DeclaratorChunk::FunctionTypeInfo &getFunctionTypeInfo() {
assert(isFunctionDeclarator() && "Not a function declarator!");
unsigned index = 0;
isFunctionDeclarator(index);
return DeclTypeInfo[index].Fun;
}
/// getFunctionTypeInfo - Retrieves the function type info object
/// (looking through parentheses).
const DeclaratorChunk::FunctionTypeInfo &getFunctionTypeInfo() const {
return const_cast<Declarator*>(this)->getFunctionTypeInfo();
}
/// Determine whether the declaration that will be produced from
/// this declaration will be a function.
///
/// A declaration can declare a function even if the declarator itself
/// isn't a function declarator, if the type specifier refers to a function
/// type. This routine checks for both cases.
bool isDeclarationOfFunction() const;
/// Return true if this declaration appears in a context where a
/// function declarator would be a function declaration.

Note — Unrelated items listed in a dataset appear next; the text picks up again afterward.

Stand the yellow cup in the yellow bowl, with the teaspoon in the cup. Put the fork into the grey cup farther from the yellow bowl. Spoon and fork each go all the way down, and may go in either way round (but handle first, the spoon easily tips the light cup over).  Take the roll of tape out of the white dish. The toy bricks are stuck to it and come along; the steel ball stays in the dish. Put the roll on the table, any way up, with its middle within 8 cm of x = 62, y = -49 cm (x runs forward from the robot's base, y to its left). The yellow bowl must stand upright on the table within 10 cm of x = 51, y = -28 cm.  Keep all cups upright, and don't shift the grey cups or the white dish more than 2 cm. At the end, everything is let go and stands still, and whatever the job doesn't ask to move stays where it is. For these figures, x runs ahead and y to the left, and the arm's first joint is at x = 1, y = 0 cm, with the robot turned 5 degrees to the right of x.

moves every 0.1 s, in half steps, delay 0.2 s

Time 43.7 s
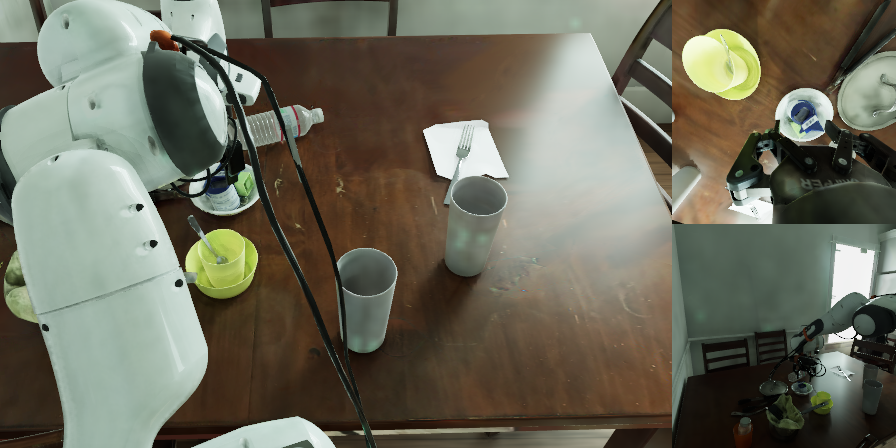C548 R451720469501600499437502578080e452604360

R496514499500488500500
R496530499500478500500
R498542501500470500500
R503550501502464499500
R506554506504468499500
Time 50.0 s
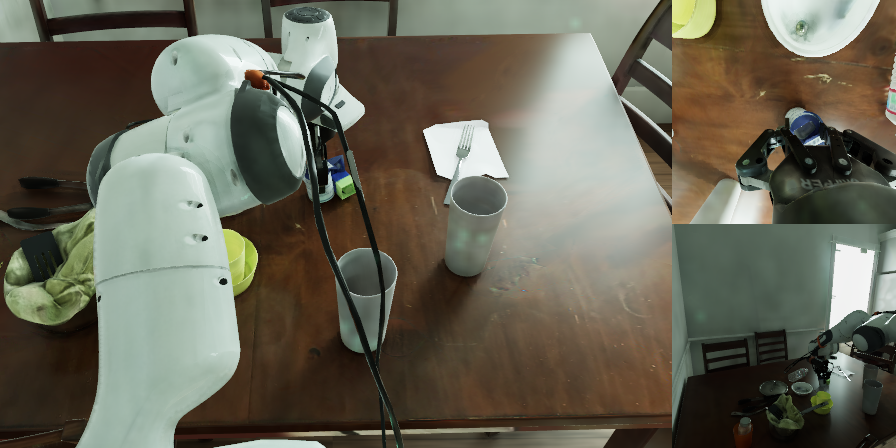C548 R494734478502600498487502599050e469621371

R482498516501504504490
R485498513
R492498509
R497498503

bool isFunctionDeclarationContext() const {
if (getDeclSpec().getStorageClassSpec() == DeclSpec::SCS_typedef)
return false;
switch (Context) {
case DeclaratorContext::FileContext:
case DeclaratorContext::MemberContext:
case DeclaratorContext::BlockContext:
case DeclaratorContext::ForContext:
case DeclaratorContext::InitStmtContext:
return true;
case DeclaratorContext::ConditionContext:
case DeclaratorContext::KNRTypeListContext:
case DeclaratorContext::TypeNameContext:
case DeclaratorContext::FunctionalCastContext:
case DeclaratorContext::AliasDeclContext:
case DeclaratorContext::AliasTemplateContext:
case DeclaratorContext::PrototypeContext:
case DeclaratorContext::LambdaExprParameterContext:
case DeclaratorContext::ObjCParameterContext:
case DeclaratorContext::ObjCResultContext:
case DeclaratorContext::TemplateParamContext:
case DeclaratorContext::CXXNewContext:
case DeclaratorContext::CXXCatchContext:
case DeclaratorContext::ObjCCatchContext:
case DeclaratorContext::BlockLiteralContext:
case DeclaratorContext::LambdaExprContext:
case DeclaratorContext::ConversionIdContext:
case DeclaratorContext::TemplateArgContext:
case DeclaratorContext::TemplateTypeArgContext:
case DeclaratorContext::TrailingReturnContext:
case DeclaratorContext::TrailingReturnVarContext:
return false;
}
llvm_unreachable("unknown context kind!");
}
/// Determine whether this declaration appears in a context where an
/// expression could appear.
bool isExpressionContext() const {
switch (Context) {
case DeclaratorContext::FileContext:
case DeclaratorContext::KNRTypeListContext:
case DeclaratorContext::MemberContext:
// FIXME: sizeof(...) permits an expression.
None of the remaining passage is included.